L'exploitation de la phase 1 de Liza va se poursuivre et la production atteindra 120 000 barils par jour (6 millions de tonnes par an) comme prévu. La phase 2 de Liza, qui est en cours de développement, ne sera pas non plus affectée et elle devrait entrer en production en 2022. Cela représentera alors un volume supplémentaire de 220 000 barils/jours. Par contre, pour des développements ultérieurs, des retards sont possibles du fait de l'effondrement des cours de l'or noir en 2020. Mais toutes les découvertes réalisées par ExxonMobil seront développées au cours des prochaines années. Aucun projet ne sera abandonné. C'est plus une question de calendrier avec un décalage possible de l'ordre de six mois à un an.
Quelle est l'importance du champ pétrolifère Liza-Stabroek découvert au large du Guyana ?
ExxonMobil a réalisé 16 découvertes avec 18 forages sur le permis marin de Stabroek, ce qui est exceptionnel. La 16ème découverte est très récente et n'a pas encore été évaluée. Pour les 15 autres, l'estimation d'ExxonMobil est de plus de 8 milliards de barils de réserves récupérables.
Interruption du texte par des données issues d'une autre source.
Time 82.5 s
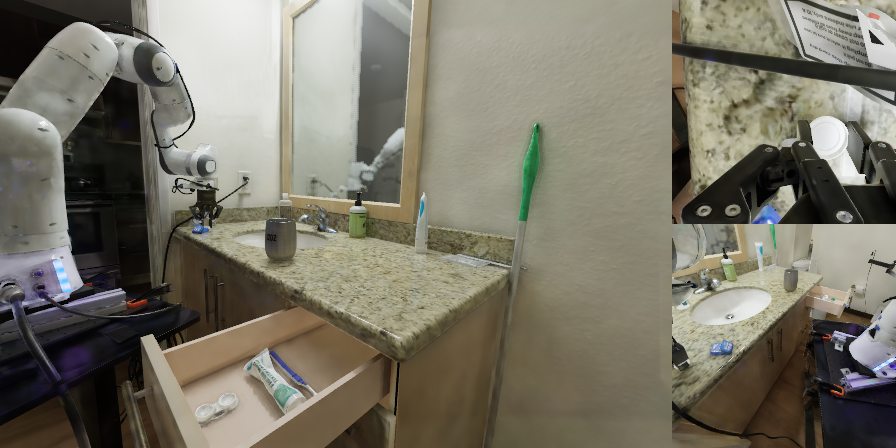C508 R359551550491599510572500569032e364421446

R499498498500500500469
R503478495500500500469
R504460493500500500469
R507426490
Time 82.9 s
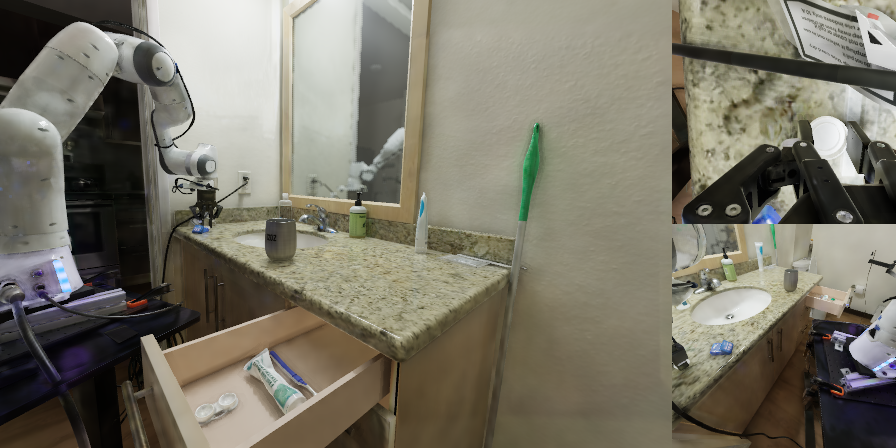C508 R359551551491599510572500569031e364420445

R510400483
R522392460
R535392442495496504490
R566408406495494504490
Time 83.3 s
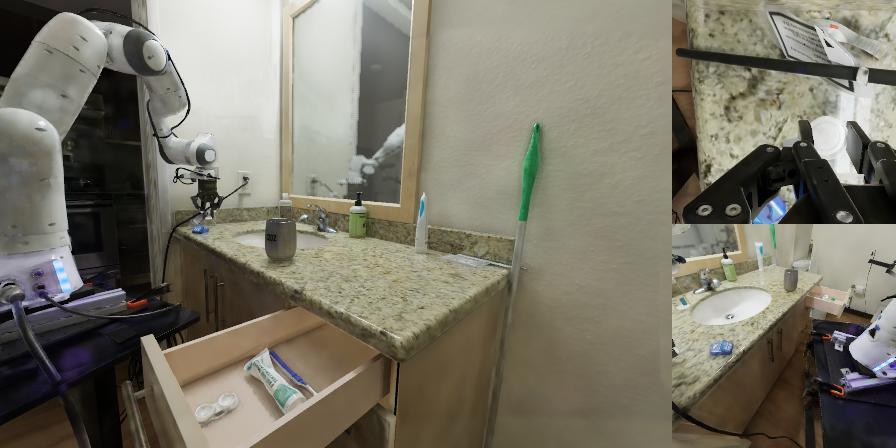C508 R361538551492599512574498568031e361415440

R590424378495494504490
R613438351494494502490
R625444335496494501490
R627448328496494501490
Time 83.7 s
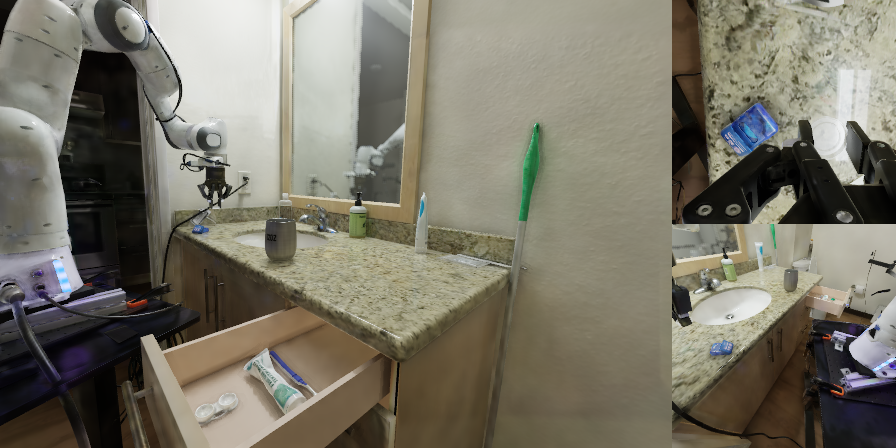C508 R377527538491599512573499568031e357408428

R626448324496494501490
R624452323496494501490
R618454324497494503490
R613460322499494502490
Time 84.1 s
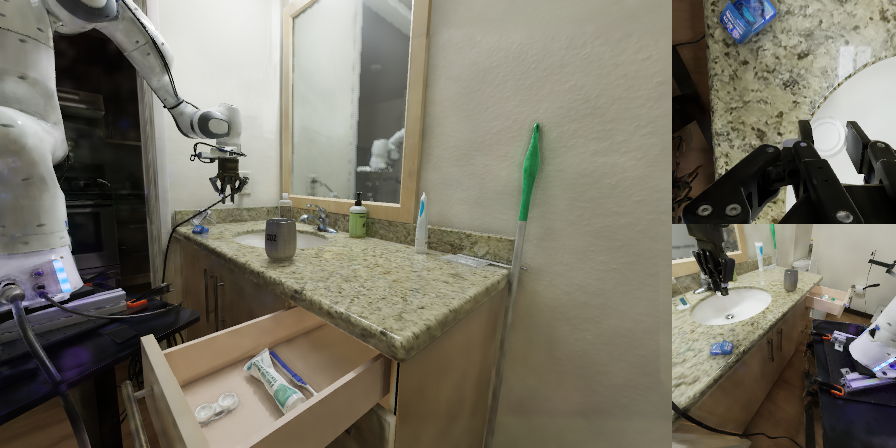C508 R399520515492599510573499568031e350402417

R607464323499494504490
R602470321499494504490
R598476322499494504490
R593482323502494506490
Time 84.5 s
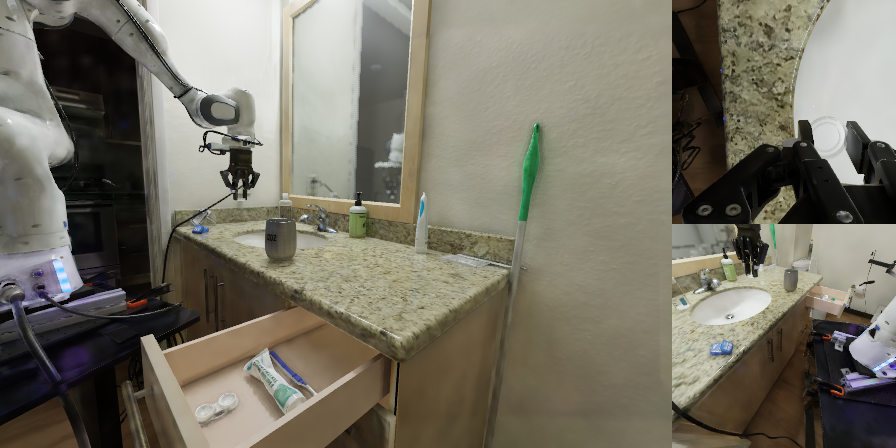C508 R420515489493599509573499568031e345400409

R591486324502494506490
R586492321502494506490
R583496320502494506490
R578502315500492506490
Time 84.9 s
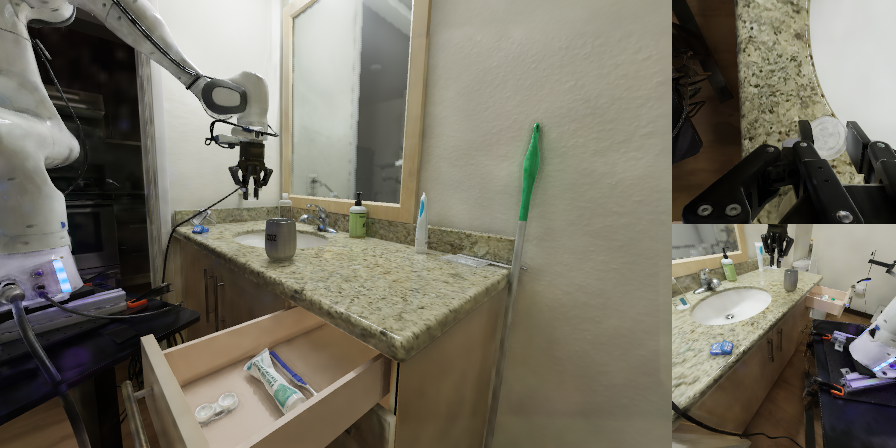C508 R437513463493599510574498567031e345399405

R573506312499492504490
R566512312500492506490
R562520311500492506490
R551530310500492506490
Il faudra donc ajouter ultérieurement la dernière découverte. N'oublions pas de plus que les travaux d'exploration ne sont pas achevés sur Stabroek et sur les permis voisins. Le géant américain reste optimiste quant à de futures découvertes. Certes, les prix actuels sont très bas mais ce ne sera pas toujours le cas. Or, les réserves découvertes sont tellement importantes que le Guyana produira du pétrole pendant de nombreuses années. La rentabilité de projets de cette taille doit être évaluée à moyen et à long terme et pas à court terme. Il n'y a aucun doute que les gisements pétroliers au large du Guyana rapporteront au total beaucoup d'argent à ExxonMobil, à ses partenaires et à l'Etat du Guyana.
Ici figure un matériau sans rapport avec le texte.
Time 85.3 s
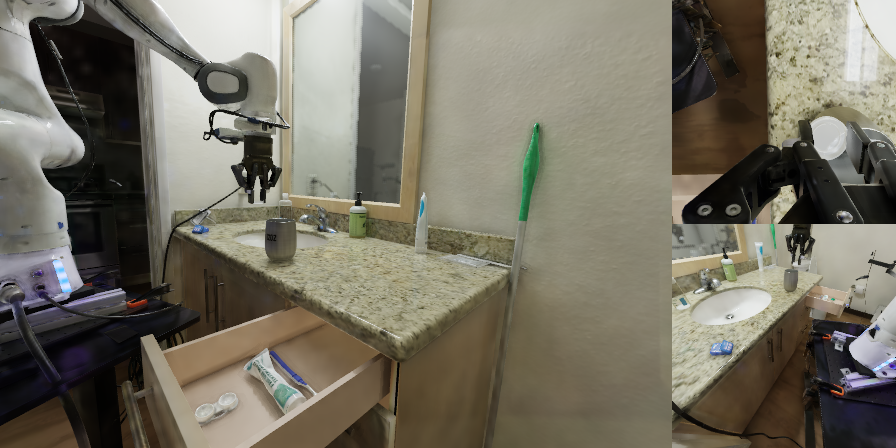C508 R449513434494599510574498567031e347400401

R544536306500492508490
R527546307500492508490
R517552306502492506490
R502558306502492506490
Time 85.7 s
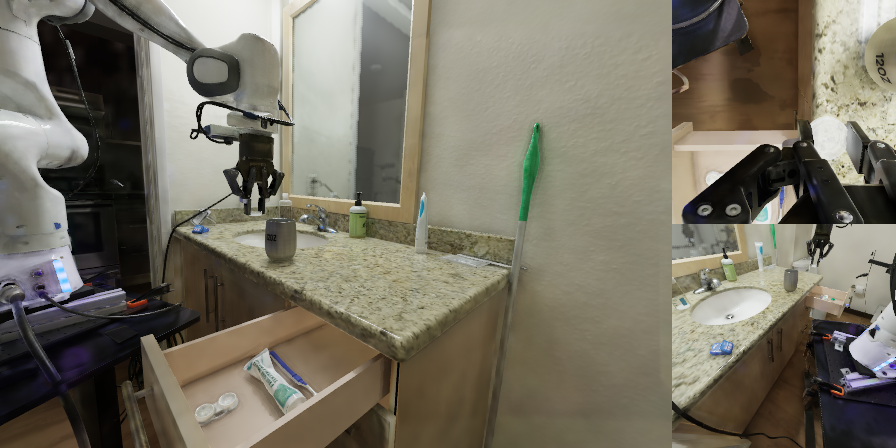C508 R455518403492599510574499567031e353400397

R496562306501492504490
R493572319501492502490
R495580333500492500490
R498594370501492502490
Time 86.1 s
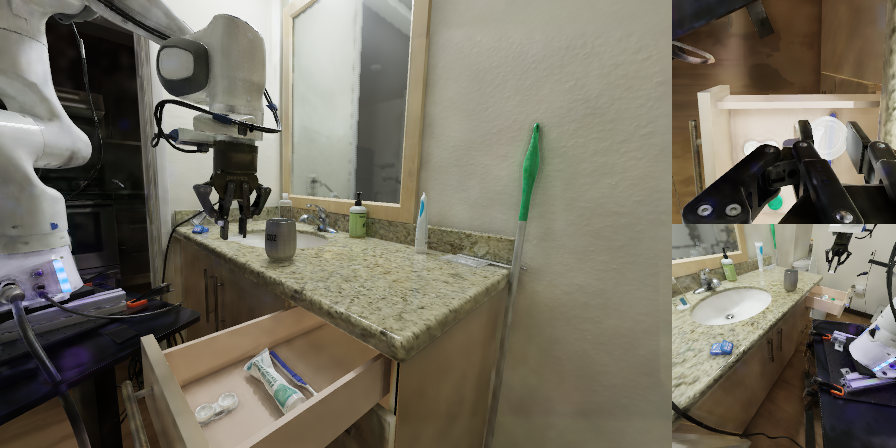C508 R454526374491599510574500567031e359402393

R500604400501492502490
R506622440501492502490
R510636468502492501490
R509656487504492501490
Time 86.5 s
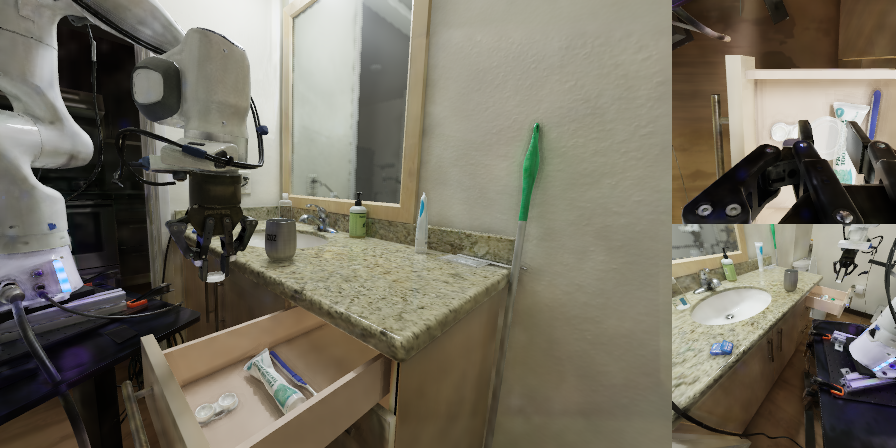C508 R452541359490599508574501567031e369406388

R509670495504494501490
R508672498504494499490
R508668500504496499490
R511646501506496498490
Le monde a encore besoin du pétrole du Guyana ?
L'Amérique Latine, le continent américain et le reste du monde auront encore besoin de pétrole pendant longtemps, bien après la fin de la pandémie. Du fait de celle-ci, la consommation pétrolière mondiale s'est effondrée au premier semestre 2020 mais on ne peut pas garder longtemps des milliards de personnes confinées et des pans entiers de l'économie à l'arrêt. La reprise de l'économie mondiale, sans doute à partir du second semestre, conduira forcément à une hausse de la demande pétrolière et la croissance future des pays émergents et en développement nécessitera également plus de pétrole.
Pour un pays pauvre comme le Guyana, le pétrole est-il une chance ou un malheur ?
Le pétrole est une richesse mais il faut savoir la gérer et la redistribuer. Pour ce qui concerne le Guyana, il faudra quelques années avant de faire un bilan plus complet. Etant un nouveau producteur (depuis décembre 2019), le pays a en tout cas l'avantage de pouvoir tirer des enseignements de bonnes et moins bonnes pratiques dans beaucoup d'autres pays producteurs, y compris en Amérique du Sud. Chacun sait aujourd'hui ce qu'il faut faire et ce qu'il ne faut pas faire dans ce domaine. Il n'y a plus d'excuses possibles pour les responsables politiques.